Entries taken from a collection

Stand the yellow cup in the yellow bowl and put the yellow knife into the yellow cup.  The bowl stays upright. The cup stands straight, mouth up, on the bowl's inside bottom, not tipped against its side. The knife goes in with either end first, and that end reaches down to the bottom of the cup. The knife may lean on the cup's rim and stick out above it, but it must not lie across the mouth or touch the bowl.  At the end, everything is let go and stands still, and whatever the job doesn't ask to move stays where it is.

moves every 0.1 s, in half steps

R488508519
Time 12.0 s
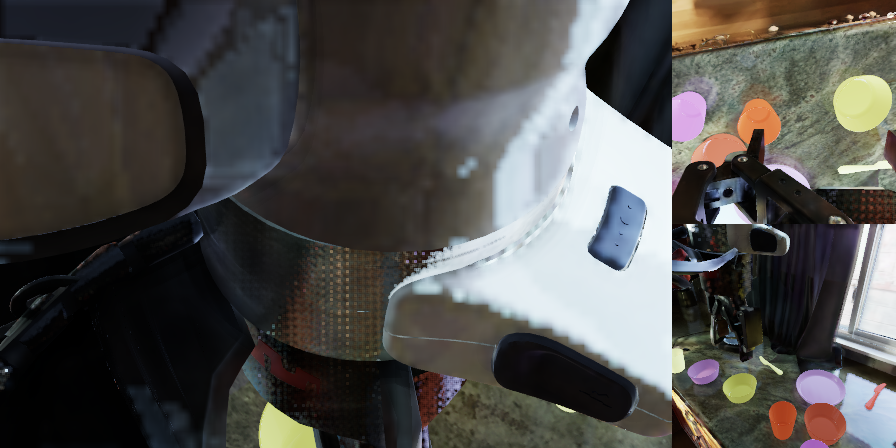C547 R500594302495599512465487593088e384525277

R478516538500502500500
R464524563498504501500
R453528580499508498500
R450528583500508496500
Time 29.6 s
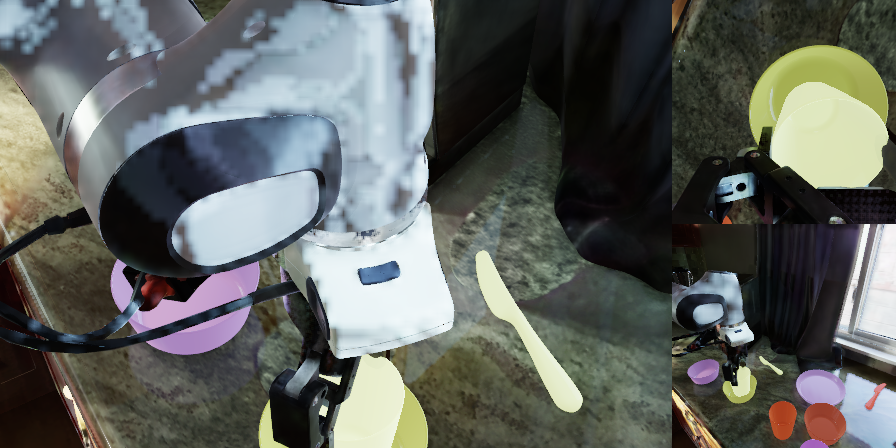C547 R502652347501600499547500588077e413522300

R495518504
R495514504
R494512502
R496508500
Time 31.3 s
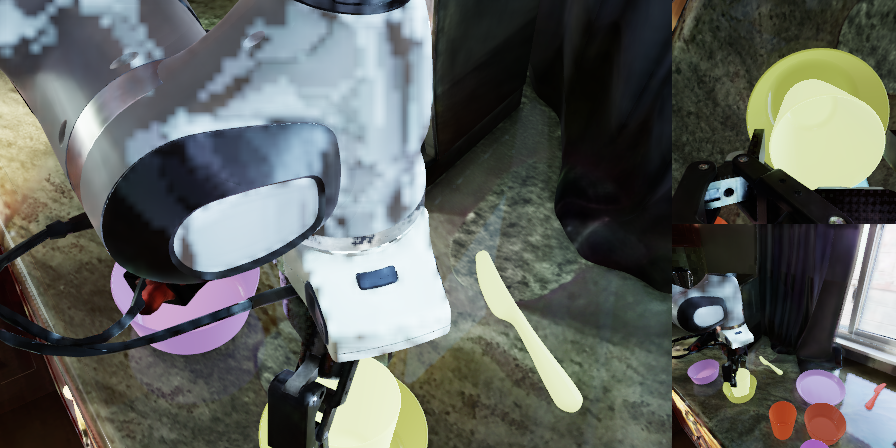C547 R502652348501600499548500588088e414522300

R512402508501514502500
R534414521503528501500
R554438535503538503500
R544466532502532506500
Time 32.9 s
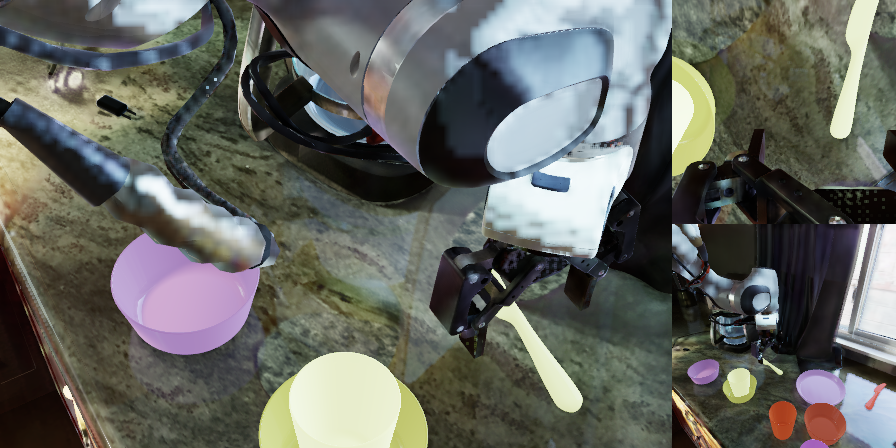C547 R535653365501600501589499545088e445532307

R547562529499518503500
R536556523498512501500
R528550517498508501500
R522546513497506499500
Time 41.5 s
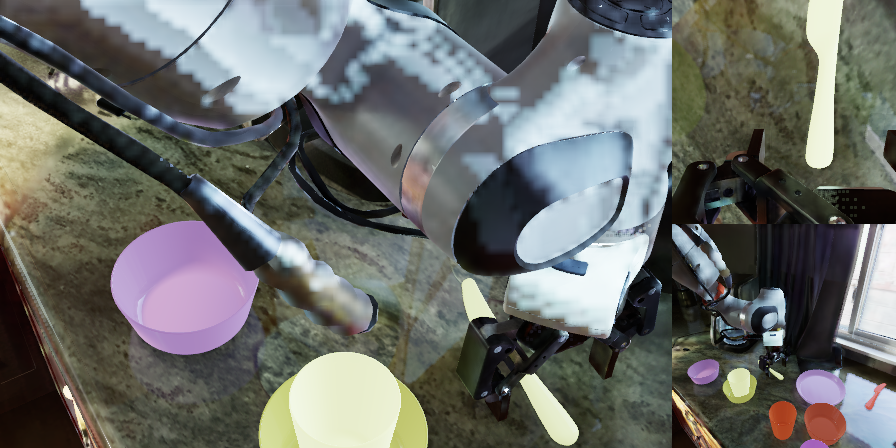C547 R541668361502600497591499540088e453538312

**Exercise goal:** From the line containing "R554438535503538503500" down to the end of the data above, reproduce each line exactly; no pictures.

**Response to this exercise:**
R554438535503538503500
R544466532502532506500
Time 32.9 s
C547 R535653365501600501589499545088e445532307

R547562529499518503500
R536556523498512501500
R528550517498508501500
R522546513497506499500
Time 41.5 s
C547 R541668361502600497591499540088e453538312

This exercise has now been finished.